Finally, note that the last run returns a warning: 

\textit{estimated zD (upper bound of dominated region) is larger than estimated marginal buncher's counterfactual z level}

\textit{Are you sure this is a notch?}

\textit{If yes, check your input choices for t0, t1, and force\_notch.}

This is telling us that with this last type of correction,  the results imply that $z_D > z^* + \Delta z^*$, which cannot be true. The user should take the warnings (and their suggestions) seriously.

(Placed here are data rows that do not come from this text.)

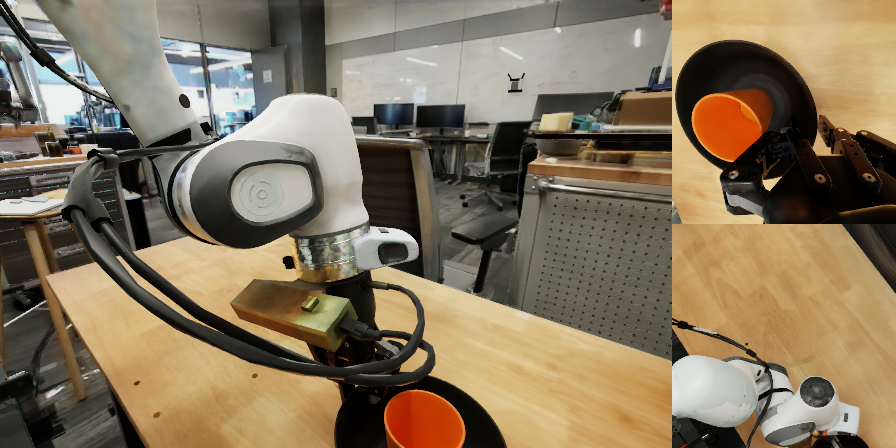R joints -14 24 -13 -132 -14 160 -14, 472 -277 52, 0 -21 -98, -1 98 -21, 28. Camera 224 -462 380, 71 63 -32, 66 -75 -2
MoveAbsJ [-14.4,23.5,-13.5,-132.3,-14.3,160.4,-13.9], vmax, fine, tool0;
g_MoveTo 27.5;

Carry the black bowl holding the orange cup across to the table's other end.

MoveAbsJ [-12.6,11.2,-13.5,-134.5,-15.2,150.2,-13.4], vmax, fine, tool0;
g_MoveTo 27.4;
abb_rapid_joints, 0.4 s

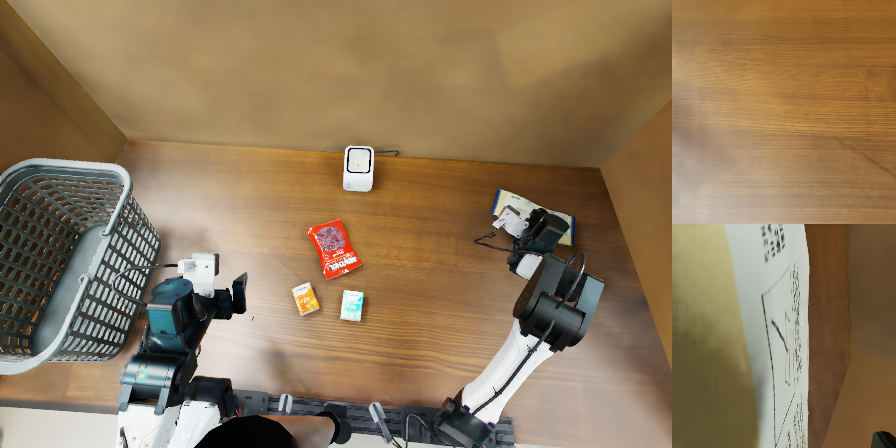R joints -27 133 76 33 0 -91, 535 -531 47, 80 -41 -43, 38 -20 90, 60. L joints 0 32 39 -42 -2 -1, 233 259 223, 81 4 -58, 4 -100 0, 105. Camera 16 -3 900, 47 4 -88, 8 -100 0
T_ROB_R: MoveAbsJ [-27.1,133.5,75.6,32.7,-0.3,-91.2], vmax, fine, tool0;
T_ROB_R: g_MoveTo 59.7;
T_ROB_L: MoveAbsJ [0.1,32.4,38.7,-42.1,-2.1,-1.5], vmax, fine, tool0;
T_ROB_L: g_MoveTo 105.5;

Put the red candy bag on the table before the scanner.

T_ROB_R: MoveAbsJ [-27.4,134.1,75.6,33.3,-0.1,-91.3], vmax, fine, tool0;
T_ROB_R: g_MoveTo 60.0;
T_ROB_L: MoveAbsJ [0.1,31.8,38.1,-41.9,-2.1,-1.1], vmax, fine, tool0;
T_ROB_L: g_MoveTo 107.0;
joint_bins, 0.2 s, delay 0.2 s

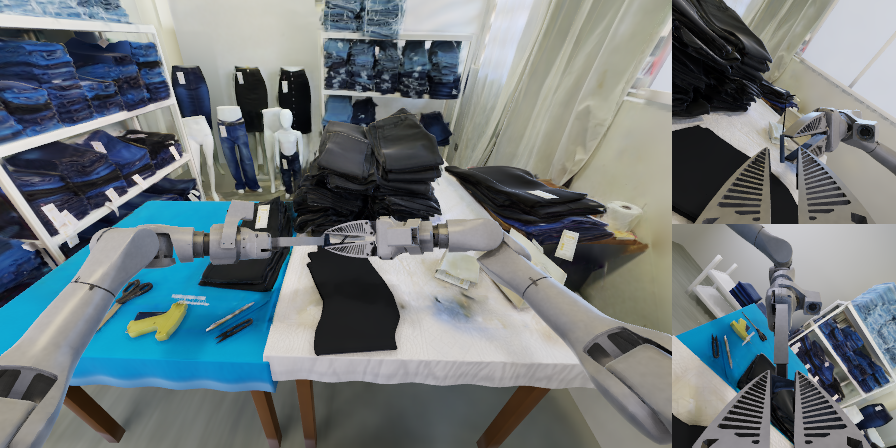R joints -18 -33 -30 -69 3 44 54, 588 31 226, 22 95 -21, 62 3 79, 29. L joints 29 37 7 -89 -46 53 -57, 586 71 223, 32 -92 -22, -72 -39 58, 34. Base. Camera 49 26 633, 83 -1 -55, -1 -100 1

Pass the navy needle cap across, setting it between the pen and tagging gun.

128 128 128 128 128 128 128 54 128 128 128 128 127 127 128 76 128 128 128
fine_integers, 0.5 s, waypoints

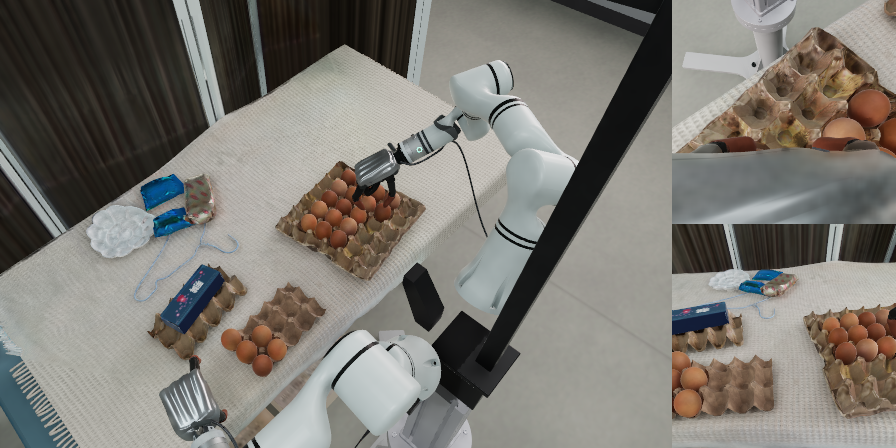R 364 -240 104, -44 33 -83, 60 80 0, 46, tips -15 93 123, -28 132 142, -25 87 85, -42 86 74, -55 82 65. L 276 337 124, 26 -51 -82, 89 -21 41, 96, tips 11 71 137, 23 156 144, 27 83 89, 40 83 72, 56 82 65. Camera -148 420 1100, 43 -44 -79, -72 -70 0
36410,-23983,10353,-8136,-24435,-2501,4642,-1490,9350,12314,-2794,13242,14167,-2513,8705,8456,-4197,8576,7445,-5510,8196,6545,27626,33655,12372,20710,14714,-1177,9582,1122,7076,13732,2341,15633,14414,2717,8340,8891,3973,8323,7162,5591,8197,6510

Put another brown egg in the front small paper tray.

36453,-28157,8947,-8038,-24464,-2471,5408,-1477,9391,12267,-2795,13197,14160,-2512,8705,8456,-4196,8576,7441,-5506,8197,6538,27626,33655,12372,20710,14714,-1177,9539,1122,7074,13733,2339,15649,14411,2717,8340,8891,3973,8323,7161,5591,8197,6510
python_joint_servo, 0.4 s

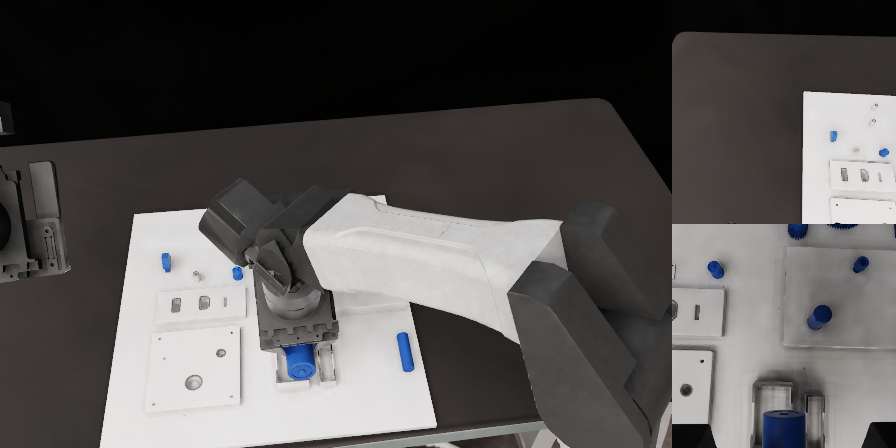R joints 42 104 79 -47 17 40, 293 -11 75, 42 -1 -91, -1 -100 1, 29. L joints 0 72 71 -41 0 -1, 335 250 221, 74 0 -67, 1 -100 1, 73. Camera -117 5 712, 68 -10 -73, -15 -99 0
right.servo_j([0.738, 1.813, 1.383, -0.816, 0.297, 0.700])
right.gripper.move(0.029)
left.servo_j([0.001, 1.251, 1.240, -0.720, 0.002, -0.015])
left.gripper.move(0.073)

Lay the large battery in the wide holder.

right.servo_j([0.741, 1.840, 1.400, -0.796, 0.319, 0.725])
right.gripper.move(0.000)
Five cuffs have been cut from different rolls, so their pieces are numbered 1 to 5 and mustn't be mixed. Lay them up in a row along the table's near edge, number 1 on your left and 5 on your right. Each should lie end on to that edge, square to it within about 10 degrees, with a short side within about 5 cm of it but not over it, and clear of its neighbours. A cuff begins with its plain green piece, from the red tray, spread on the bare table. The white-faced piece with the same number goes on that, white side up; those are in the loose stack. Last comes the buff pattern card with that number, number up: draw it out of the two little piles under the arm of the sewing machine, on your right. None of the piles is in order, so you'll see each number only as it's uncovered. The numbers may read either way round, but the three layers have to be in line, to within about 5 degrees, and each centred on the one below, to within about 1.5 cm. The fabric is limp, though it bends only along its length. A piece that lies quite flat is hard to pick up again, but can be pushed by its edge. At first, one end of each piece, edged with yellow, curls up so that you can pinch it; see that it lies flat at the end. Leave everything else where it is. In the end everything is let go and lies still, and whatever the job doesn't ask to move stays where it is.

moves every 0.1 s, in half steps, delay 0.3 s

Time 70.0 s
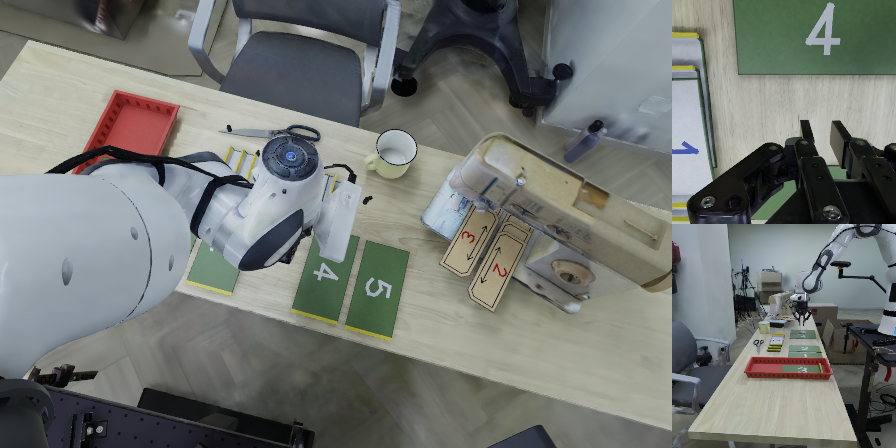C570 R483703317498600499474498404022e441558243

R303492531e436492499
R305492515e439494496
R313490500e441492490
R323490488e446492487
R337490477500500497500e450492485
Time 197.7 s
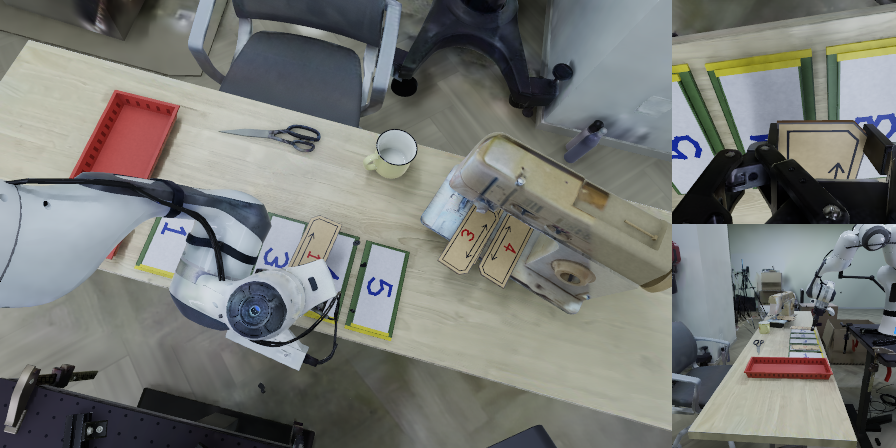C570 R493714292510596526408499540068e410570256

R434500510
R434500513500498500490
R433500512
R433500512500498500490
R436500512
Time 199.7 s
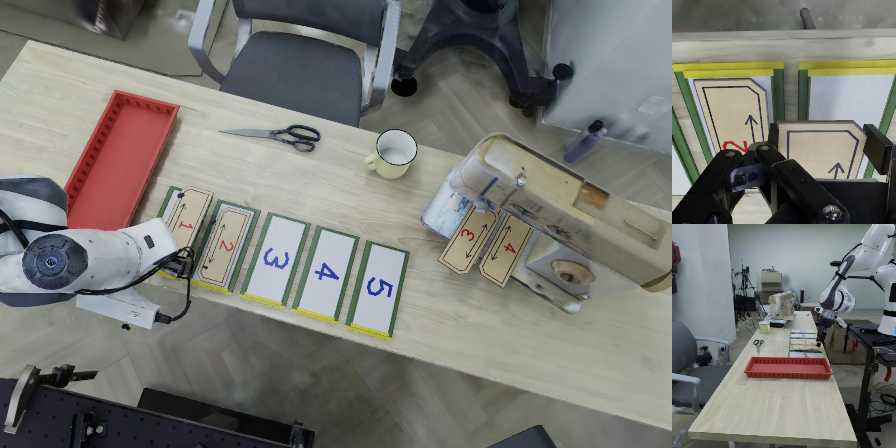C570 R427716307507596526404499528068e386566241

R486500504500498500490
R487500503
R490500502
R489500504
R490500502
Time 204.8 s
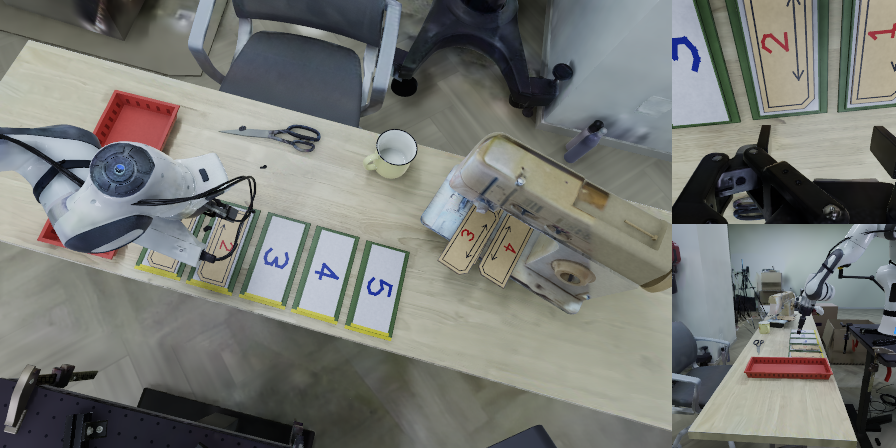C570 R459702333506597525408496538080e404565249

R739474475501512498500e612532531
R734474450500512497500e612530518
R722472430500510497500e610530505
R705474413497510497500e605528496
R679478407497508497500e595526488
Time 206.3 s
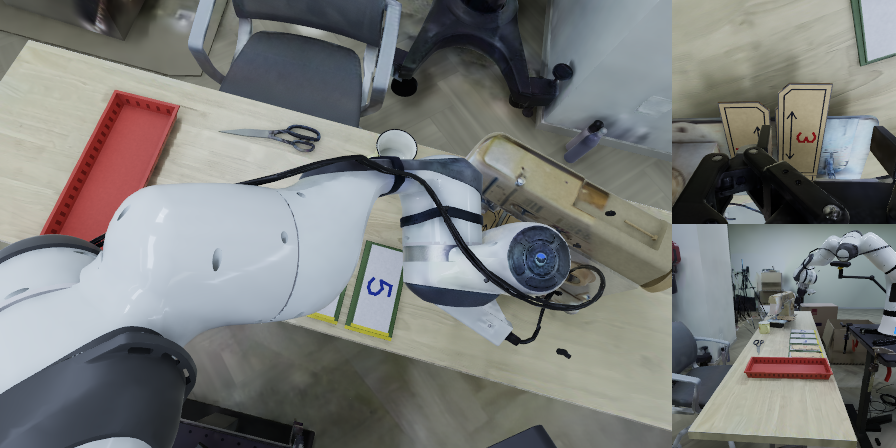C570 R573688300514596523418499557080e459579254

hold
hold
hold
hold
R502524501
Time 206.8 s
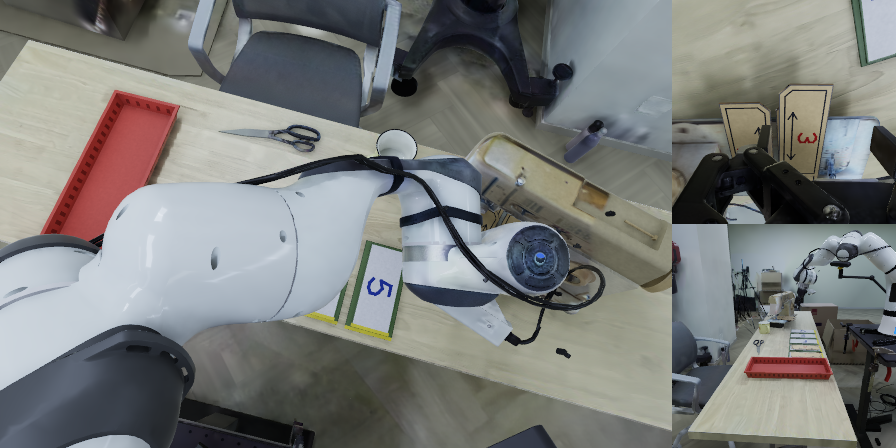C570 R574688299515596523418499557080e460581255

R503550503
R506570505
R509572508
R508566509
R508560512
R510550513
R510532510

## Further optional parameter inputs in `bunchit()` related to plot's appearance

All parameters associated with the plot are prefixed with `p_`:

- **`p_title`**: Title displayed in the plot. Default is empty
- **`p_xtitle`**: x-axis title. Default is the name of the analyzed vector
- **`p_ytitle`**: y-axis title. Default is `"Count"`
- **`p_title_size`**: Size of plot title. Default is `9`
- **`p_axis_title_size`**: Size of x- and y-axis titles. Default is `9`
- **`p_axis_val_size`**: Size of x- and y-axis value labels. Default is `7.5`
- **`p_miny`**: Minimum value of y-axis. Default is `0`
- **`p_maxy`**: Maximum value of y-axis. Default is set internally
- **`p_ybreaks`**: y-axis value(s) at which to add horizontal line markers. Default is optimized internally
- **`p_freq_color`**: Color of the frequency line. Default is `"black"`
- **`p_cf_color`**: Color of the counterfactual line. Default is `"maroon"`
- **`p_zstar_color`**: Color of the vertical line marking $z^*$. Default is `"red"`
- **`p_grid_major_y_color`**: Color of the y-axis major-y line marker. Default is `"lightgrey"`
- **`p_freq_size`**: Thickness of frequency line. Default is `0.5`
- **`p_freq_msize`**: Size of frequency line markers. Default is `1`
- **`p_cf_size`**: Thickness of counterfactual line. Default is `0.5`
- **`p_zstar_size`**: Thickness of vertical line marking $z^*$. Default is `0.5`
- **`p_b`**: Whether to show the normalized bunching estimate on the plot. Default is `FALSE`
- **`p_e`**: Whether to show the elasticity estimate on the plot. Default is `FALSE` 
- **`p_b_e_xpos`**: x-coordinate of bunching/elasticity estimate on plot. Default is optimized internally
- **`p_b_e_ypos`**: y-coordinate of bunching/elasticity estimate on plot. Default is optimized internally
- **`p_b_e_size`**: Text size of bunching/elasticity estimate on plot. Default is `3`
- **`p_domregion_color`**: Color of vertical line marking upper bound of dominated region (in notch case). Default is `"blue"`
- **`p_domregion_ltype`**: Line type/style of vertical line marking upper bound of dominated region (in notch case). Default is `"longdash"`. Any line type compatible with `geom_vline()` of  `ggplot2` will work (e.g. "dotted").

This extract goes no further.